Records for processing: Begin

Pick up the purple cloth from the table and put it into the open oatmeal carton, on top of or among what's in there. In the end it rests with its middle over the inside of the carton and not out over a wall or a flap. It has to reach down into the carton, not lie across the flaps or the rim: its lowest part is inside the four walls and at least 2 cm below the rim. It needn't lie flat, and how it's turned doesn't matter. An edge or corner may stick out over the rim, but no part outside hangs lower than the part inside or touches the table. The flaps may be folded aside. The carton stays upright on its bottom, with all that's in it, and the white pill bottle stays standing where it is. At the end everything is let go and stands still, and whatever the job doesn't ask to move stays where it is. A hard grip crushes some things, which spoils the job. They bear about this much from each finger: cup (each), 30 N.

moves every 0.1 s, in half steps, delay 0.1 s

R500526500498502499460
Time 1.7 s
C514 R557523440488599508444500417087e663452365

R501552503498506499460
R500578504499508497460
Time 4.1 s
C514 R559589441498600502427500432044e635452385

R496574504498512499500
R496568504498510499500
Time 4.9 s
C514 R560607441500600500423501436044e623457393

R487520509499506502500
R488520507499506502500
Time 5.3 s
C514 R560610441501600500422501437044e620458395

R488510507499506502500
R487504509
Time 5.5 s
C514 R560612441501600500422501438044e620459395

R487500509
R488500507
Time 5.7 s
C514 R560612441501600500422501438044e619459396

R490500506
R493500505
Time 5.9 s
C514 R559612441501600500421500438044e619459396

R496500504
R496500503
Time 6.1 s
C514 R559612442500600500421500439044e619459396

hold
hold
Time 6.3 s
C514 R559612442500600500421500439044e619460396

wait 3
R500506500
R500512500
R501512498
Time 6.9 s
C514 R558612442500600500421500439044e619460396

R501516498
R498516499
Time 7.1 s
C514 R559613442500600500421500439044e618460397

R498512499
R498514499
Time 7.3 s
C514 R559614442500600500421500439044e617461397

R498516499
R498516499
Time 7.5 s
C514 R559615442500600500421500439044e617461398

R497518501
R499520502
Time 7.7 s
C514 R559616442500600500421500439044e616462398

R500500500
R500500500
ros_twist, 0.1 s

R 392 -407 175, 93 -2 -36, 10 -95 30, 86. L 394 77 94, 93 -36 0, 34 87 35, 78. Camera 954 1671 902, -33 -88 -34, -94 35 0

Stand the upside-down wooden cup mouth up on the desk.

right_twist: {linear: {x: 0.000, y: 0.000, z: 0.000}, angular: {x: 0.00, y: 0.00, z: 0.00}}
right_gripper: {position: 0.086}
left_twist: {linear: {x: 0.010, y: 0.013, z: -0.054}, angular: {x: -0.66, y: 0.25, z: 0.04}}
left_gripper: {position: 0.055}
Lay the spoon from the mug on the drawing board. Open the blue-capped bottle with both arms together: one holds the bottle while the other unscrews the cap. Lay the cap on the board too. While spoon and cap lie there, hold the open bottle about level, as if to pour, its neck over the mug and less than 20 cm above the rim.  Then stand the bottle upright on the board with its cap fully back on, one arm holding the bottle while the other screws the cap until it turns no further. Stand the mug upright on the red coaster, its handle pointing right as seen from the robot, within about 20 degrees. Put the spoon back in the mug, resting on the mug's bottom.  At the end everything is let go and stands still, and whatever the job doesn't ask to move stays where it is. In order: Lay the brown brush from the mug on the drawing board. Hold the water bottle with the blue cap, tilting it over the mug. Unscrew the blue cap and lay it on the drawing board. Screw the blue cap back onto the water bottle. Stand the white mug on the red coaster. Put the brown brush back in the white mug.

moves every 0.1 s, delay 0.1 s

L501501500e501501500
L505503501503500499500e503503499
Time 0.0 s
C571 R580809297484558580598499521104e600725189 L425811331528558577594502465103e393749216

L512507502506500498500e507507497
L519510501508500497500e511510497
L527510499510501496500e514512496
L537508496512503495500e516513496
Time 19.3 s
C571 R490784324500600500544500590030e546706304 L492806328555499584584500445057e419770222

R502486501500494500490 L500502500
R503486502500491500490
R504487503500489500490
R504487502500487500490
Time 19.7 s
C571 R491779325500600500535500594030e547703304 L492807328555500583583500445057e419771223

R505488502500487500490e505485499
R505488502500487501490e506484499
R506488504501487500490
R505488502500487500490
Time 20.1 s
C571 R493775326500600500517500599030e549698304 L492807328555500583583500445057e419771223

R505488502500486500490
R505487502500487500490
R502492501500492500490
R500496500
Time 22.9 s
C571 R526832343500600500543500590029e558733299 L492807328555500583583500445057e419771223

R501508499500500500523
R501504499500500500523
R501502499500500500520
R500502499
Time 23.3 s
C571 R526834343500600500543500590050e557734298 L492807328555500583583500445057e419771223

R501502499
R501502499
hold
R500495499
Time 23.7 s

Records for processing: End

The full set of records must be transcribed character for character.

Pick up the purple cloth from the table and put it into the open oatmeal carton, on top of or among what's in there. In the end it rests with its middle over the inside of the carton and not out over a wall or a flap. It has to reach down into the carton, not lie across the flaps or the rim: its lowest part is inside the four walls and at least 2 cm below the rim. It needn't lie flat, and how it's turned doesn't matter. An edge or corner may stick out over the rim, but no part outside hangs lower than the part inside or touches the table. The flaps may be folded aside. The carton stays upright on its bottom, with all that's in it, and the white pill bottle stays standing where it is. At the end everything is let go and stands still, and whatever the job doesn't ask to move stays where it is. A hard grip crushes some things, which spoils the job. They bear about this much from each finger: cup (each), 30 N.

moves every 0.1 s, in half steps, delay 0.1 s

R500526500498502499460
Time 1.7 s
C514 R557523440488599508444500417087e663452365

R501552503498506499460
R500578504499508497460
Time 4.1 s
C514 R559589441498600502427500432044e635452385

R496574504498512499500
R496568504498510499500
Time 4.9 s
C514 R560607441500600500423501436044e623457393

R487520509499506502500
R488520507499506502500
Time 5.3 s
C514 R560610441501600500422501437044e620458395

R488510507499506502500
R487504509
Time 5.5 s
C514 R560612441501600500422501438044e620459395

R487500509
R488500507
Time 5.7 s
C514 R560612441501600500422501438044e619459396

R490500506
R493500505
Time 5.9 s
C514 R559612441501600500421500438044e619459396

R496500504
R496500503
Time 6.1 s
C514 R559612442500600500421500439044e619459396

hold
hold
Time 6.3 s
C514 R559612442500600500421500439044e619460396

wait 3
R500506500
R500512500
R501512498
Time 6.9 s
C514 R558612442500600500421500439044e619460396

R501516498
R498516499
Time 7.1 s
C514 R559613442500600500421500439044e618460397

R498512499
R498514499
Time 7.3 s
C514 R559614442500600500421500439044e617461397

R498516499
R498516499
Time 7.5 s
C514 R559615442500600500421500439044e617461398

R497518501
R499520502
Time 7.7 s
C514 R559616442500600500421500439044e616462398

R500500500
R500500500
ros_twist, 0.1 s

R 392 -407 175, 93 -2 -36, 10 -95 30, 86. L 394 77 94, 93 -36 0, 34 87 35, 78. Camera 954 1671 902, -33 -88 -34, -94 35 0

Stand the upside-down wooden cup mouth up on the desk.

right_twist: {linear: {x: 0.000, y: 0.000, z: 0.000}, angular: {x: 0.00, y: 0.00, z: 0.00}}
right_gripper: {position: 0.086}
left_twist: {linear: {x: 0.010, y: 0.013, z: -0.054}, angular: {x: -0.66, y: 0.25, z: 0.04}}
left_gripper: {position: 0.055}
Lay the spoon from the mug on the drawing board. Open the blue-capped bottle with both arms together: one holds the bottle while the other unscrews the cap. Lay the cap on the board too. While spoon and cap lie there, hold the open bottle about level, as if to pour, its neck over the mug and less than 20 cm above the rim.  Then stand the bottle upright on the board with its cap fully back on, one arm holding the bottle while the other screws the cap until it turns no further. Stand the mug upright on the red coaster, its handle pointing right as seen from the robot, within about 20 degrees. Put the spoon back in the mug, resting on the mug's bottom.  At the end everything is let go and stands still, and whatever the job doesn't ask to move stays where it is. In order: Lay the brown brush from the mug on the drawing board. Hold the water bottle with the blue cap, tilting it over the mug. Unscrew the blue cap and lay it on the drawing board. Screw the blue cap back onto the water bottle. Stand the white mug on the red coaster. Put the brown brush back in the white mug.

moves every 0.1 s, delay 0.1 s

L501501500e501501500
L505503501503500499500e503503499
Time 0.0 s
C571 R580809297484558580598499521104e600725189 L425811331528558577594502465103e393749216

L512507502506500498500e507507497
L519510501508500497500e511510497
L527510499510501496500e514512496
L537508496512503495500e516513496
Time 19.3 s
C571 R490784324500600500544500590030e546706304 L492806328555499584584500445057e419770222

R502486501500494500490 L500502500
R503486502500491500490
R504487503500489500490
R504487502500487500490
Time 19.7 s
C571 R491779325500600500535500594030e547703304 L492807328555500583583500445057e419771223

R505488502500487500490e505485499
R505488502500487501490e506484499
R506488504501487500490
R505488502500487500490
Time 20.1 s
C571 R493775326500600500517500599030e549698304 L492807328555500583583500445057e419771223

R505488502500486500490
R505487502500487500490
R502492501500492500490
R500496500
Time 22.9 s
C571 R526832343500600500543500590029e558733299 L492807328555500583583500445057e419771223

R501508499500500500523
R501504499500500500523
R501502499500500500520
R500502499
Time 23.3 s
C571 R526834343500600500543500590050e557734298 L492807328555500583583500445057e419771223

R501502499
R501502499
hold
R500495499
Time 23.7 s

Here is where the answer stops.